Of particular interest in this context is to have a look at the different workflow that developers uses with Git. There are several of them documented: Centralized workflow, Integration-Manger workflow, Dictator and Lieutenants Workflow, Feature Branch Workflow, GitFlow, GitHub Flow and others.

From a first analysis comparing these workflows with the one currently used (with SVN) by gCube, GitFlow is the closest one and therefore is the one that most probably would match the gCube requirements.

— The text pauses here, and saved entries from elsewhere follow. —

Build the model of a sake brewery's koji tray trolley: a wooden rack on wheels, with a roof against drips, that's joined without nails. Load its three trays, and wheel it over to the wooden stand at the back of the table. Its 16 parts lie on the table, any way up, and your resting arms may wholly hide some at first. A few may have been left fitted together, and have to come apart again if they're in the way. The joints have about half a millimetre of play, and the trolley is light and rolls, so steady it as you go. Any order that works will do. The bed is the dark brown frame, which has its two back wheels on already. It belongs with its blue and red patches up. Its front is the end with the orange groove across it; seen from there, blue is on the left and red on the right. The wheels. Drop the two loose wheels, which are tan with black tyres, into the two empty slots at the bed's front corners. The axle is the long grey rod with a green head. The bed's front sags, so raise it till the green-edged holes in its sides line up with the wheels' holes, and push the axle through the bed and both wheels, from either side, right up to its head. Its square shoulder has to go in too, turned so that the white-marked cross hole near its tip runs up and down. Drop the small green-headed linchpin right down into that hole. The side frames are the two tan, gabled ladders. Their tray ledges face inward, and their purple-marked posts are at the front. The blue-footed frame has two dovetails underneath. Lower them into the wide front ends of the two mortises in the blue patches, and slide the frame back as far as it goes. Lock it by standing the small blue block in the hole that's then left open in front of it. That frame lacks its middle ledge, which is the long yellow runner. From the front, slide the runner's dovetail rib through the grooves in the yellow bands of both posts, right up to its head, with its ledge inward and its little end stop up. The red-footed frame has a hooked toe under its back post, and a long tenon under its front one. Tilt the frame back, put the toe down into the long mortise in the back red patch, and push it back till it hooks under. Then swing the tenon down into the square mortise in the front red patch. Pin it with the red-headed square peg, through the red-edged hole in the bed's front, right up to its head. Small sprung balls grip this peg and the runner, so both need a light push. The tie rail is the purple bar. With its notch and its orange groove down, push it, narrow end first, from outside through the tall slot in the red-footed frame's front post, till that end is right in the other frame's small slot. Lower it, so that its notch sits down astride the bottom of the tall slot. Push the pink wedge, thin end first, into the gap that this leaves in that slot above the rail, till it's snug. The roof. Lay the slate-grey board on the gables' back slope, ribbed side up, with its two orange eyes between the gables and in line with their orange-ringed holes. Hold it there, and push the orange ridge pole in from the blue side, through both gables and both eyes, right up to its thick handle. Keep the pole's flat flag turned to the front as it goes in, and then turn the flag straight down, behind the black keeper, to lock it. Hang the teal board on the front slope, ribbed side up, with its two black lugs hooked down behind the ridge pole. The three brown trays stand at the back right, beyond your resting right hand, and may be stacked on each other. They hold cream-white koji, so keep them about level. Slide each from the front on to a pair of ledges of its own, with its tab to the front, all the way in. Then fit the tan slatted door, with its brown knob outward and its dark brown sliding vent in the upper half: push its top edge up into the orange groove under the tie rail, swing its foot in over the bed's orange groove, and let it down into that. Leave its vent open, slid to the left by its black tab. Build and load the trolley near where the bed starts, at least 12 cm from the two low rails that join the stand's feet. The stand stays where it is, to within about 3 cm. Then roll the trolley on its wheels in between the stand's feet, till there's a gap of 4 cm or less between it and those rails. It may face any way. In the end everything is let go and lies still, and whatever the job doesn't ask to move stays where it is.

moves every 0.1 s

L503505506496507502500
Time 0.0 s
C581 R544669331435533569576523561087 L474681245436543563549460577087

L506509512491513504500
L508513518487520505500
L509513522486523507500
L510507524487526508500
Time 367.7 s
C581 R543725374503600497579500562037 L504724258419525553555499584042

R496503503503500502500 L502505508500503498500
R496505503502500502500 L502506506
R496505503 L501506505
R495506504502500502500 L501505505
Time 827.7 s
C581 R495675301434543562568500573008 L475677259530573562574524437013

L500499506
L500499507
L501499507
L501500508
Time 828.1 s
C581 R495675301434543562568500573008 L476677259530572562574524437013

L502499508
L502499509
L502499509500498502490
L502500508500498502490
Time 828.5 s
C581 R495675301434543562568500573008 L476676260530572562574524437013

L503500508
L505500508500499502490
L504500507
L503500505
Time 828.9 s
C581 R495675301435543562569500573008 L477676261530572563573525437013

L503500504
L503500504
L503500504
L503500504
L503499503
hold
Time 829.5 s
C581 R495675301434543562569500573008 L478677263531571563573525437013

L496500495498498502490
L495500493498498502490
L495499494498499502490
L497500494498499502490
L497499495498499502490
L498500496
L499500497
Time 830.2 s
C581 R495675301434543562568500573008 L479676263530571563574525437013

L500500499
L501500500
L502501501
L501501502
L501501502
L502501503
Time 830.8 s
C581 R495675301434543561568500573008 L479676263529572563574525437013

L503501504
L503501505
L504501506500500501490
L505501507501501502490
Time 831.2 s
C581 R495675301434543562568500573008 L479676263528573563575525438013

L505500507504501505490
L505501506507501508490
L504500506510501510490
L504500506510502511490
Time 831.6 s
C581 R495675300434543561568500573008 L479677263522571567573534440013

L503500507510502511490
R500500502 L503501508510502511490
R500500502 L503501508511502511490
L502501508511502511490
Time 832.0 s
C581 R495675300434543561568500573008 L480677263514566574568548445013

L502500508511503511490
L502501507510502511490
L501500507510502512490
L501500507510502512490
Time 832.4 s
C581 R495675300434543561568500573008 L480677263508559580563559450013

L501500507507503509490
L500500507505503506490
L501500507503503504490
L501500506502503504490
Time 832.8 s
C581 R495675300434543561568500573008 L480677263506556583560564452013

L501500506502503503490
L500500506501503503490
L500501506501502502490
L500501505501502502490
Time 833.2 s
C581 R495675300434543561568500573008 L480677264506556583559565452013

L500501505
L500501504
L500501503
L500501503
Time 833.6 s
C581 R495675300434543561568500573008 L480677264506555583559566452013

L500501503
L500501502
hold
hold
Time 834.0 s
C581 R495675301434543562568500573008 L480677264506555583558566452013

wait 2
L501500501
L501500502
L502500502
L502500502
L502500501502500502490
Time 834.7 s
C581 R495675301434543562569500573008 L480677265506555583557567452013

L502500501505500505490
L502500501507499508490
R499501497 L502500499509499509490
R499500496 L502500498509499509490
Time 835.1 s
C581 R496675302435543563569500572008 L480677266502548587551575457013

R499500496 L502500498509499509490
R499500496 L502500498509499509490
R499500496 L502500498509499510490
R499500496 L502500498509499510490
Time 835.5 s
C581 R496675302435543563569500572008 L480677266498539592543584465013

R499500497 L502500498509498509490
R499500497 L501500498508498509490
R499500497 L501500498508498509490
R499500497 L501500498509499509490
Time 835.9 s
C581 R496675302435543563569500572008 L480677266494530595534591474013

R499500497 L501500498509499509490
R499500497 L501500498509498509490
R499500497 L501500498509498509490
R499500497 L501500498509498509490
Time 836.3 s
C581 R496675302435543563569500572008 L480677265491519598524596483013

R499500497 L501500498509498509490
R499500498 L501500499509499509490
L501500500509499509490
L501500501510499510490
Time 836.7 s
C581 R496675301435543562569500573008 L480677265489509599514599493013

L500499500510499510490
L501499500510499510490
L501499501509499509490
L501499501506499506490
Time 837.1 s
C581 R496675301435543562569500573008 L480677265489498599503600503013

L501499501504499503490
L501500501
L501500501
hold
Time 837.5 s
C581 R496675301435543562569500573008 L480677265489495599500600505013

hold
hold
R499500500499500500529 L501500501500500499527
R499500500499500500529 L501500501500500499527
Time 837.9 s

The essential points of this workflow (in comparisons with our current workflow) are:

  • there is a development branch where the new developments are done, like in our current workflow;
  • a new branch is created for each new release, like in our current workflow;
  • integration issues are solved in the release branch, like in our current workflow;
  • the release branch is deleted after the release is closed, differently from our current workflow where the release branch remain and is used for patches and future releases;
  • when a patch is required, it is done in a new branch, differently from our current workflow where the patches are done in the release branch. However, in both cases, the patches are merged back in the development branch;
  • a tag is created after each release/patch before deleting the branch. This is equivalent (has the same objective) of the tags done at the end of each release in our current workflow.

The diagram below describes the main steps of GitFlow.


We are not obliged to adopt GitFlow in toto, we will probably build our own workflow, based on GitFlow with some minor modifications like:

  • release branches are not deleted: they are used to “generate” different component releases for each gCube release (e.g. 1.0.0-3.10.0, 1.0.0-3.11.0, …) and for patch releases;
  • before tagging a release a new commit with “resolved” pom.xml and distro files is done. This commit is not merged back to develop;
  • patches (hotfix) are branched from the release branch;
  • all components tags are merged into the gCube repository (this would realize the GitHub publication we do with ad-hoc scripts now).

A better and more in depth analysis will be done on this before defining the final workflow that gCube will adopt.

Migration Strategy

The migration of the entire code base of gCube from SVN to Git is a very big and time consuming task given the size of gCube. Making this migration on a single shot for the entire gCube system, would stop the development of the system since all developers should be committed to migrate their (plus the orphan) components.

A more meaningful strategy is to articulate the migration in different phases to distribute the effort of migrating the component over a large (months) time period. A possible four-phases approach could be:

  1. Initially, the migration will be done on "volunteering" basis. If a developer wants to migrate her component, she can do it following the new procedures and using the new tools. This early adopter group will be useful also to collect feedback on the tools and procedures before applying them on large-scale;
  2. Then, developers will be forced to use Git for new component only, while for new releases of old components they can continue to use SVN;
  3. Then, developers will be forced to use Git for any component they release, also old ones;
  4. Finally, developers will be forced to migrate to Git any remaining component in the gCube release (even if there would be no need of releasing them).

Of course, the migration can start only after all the tools and procedures are ready to manage Git-based components. In addition, all the old tools and procedures (SVN-based) will remain in place and co-exists with the new ones until all the gCube components have been migrated.